DETROIT — It all started when Tim Meadows sold his Tesla.
It’s not that the Highland Park native and former “Saturday Night Live” star had a problem with the vehicle. “I loved that car,” Meadows says. “It was not an easy decision to go, ‘OK, I’m going to get rid of the best car I’ve ever driven.’ ”
Rather, his move was based on Tesla CEO Elon Musk and his donations to Donald Trump’s presidential campaign, and Meadows’ desire to get involved politically for the first time in his career.
“I just thought it’s wild that this guy can donate that much money, but when it comes down to it, he only has one vote, just like me. We’re equal in that way,” says the comedian. “So I can’t give $40 million or whatever it is, but I can give something, and I’m going to try to do more than just give my limited donor amount.”
So he sold the car and used the money from the sale to fund Saturday’s Comedy Caucus event at Pontiac’s Flagstar Strand Theatre for the Performing Arts. Meadows will emcee the show, a fundraiser for Michigan Gov. Gretchen Whitmer’s Fight Like Hell PAC, with proceeds benefiting Kamala Harris’ presidential campaign.

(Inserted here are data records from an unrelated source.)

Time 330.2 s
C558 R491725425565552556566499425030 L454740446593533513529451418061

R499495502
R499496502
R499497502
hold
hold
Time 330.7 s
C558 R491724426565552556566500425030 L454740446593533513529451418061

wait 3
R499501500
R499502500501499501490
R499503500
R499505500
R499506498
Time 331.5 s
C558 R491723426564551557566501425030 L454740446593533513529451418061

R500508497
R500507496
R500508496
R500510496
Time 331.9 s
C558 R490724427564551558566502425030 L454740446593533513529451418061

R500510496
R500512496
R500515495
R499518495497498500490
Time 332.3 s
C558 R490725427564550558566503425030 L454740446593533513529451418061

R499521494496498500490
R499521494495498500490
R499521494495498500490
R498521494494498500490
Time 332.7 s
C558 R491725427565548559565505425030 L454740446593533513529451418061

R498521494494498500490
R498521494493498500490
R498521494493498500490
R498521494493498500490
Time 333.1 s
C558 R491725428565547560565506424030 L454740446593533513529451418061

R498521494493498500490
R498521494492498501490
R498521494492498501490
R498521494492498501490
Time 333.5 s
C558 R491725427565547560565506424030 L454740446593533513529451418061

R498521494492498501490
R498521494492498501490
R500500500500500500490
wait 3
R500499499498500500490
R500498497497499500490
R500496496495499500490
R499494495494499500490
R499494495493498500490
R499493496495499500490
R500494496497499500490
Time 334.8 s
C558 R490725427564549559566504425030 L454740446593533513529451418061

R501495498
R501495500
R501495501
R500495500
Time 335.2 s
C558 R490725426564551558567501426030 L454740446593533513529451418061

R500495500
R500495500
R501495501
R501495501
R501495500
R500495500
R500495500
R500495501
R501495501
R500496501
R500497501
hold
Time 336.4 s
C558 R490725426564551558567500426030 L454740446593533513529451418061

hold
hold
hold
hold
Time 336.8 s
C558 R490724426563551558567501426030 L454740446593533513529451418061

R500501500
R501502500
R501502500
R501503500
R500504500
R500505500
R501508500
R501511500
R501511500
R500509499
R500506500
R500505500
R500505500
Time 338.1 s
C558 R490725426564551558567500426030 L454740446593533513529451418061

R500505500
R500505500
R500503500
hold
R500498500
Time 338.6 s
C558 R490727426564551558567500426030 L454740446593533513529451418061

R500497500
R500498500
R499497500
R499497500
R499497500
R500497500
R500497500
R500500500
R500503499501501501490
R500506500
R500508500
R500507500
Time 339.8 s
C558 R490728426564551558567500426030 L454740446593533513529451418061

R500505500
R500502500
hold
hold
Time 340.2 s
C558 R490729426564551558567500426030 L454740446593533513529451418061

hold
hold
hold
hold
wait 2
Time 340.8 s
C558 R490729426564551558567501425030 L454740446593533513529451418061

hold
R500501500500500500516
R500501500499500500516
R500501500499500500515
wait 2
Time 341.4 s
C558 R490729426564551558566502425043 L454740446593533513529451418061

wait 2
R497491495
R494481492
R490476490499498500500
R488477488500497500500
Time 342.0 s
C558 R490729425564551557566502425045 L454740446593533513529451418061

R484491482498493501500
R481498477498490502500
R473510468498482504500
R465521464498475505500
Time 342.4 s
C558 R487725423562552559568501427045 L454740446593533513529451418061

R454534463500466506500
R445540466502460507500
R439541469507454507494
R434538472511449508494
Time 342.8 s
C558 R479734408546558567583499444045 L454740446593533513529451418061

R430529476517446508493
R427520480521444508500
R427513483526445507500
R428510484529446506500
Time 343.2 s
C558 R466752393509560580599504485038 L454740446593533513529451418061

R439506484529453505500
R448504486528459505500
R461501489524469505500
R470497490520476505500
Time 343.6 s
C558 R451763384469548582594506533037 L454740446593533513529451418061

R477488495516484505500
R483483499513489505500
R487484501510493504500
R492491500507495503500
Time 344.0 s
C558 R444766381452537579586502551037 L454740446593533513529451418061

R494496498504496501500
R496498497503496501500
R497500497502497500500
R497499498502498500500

The show will feature actor and musician Michael Shannon, indie rocker Jason Narducy and a team of nine female comedians, including Magen King, Tam White, Rachel Aflleje and Georgia Comstock.
Meadows, who had never been outwardly political before, says he felt the need to get involved during this particularly heated election cycle.
“For me, I just felt like it was time to do something, and I wanted to contribute,” says Meadows, on the phone earlier this week. After meeting Whitmer at a Q&A event this year he was inspired by her, he says, and wanted to support her any way he could.
Saturday’s event started coming together in late summer, and the female comics were assembled from acts Meadows has encountered while performing stand-up around the country. He’ll be meeting Shannon, the two-time Academy Award nominee and occasional punk rock musician, for the first time at the event.
As for his wheels these days? “Right now I’m driving my old beat-up Mercedes which both of my kids drove through high school,” Meadows says of his 2007 C230.
Meadows, 63, is a graduate of Detroit’s Pershing High School, and he spent his high school years playing in the woodwind section of the school’s band. It wasn’t until he caught a glimpse of himself playing the oboe where he felt he looked like “the biggest nerd ever” — his words — that he dropped music and focused on comedy, and he moved to Chicago and joined the Second City after attending Wayne State University. He received an honorary doctorate from Wayne State in 2022.
Meadows, who appeared on “SNL” for 10 seasons from 1991 to 2000, moved back to Detroit from Los Angeles during the COVID-19 pandemic. He still maintains a healthy stand-up schedule amid his acting career, and he appeared in this year’s “Mean Girls” remake, reprising his role as the school principal from the 2004 original.
He’s also set to appear in Lindsay Lohan’s next Netflix film, “Our Little Secret,” which is due out next month, and he’s starring in the second season of Max’s superhero series “Peacemaker.” Next month he’ll film “DMV,” an upcoming comedy pilot for CBS, in Montreal.
And he’s keeping his calendar clear for “SNL’s” 50th anniversary celebration, which is set for February in New York. The 40th anniversary party in 2015 was “the greatest thing of all time,” he says — he recalls meeting Derek Jeter, and then Rihanna, and then introducing Derek Jeter to Rihanna — so his expectations are high, but he’s ready to let loose.
Same thing goes for Saturday’s event, which while political in nature will focus on laughter, he says.
“The political rhetoric is so ugly right now,” Meadows says. “I was thinking it would be fun to have a political night where it’s just comedy.”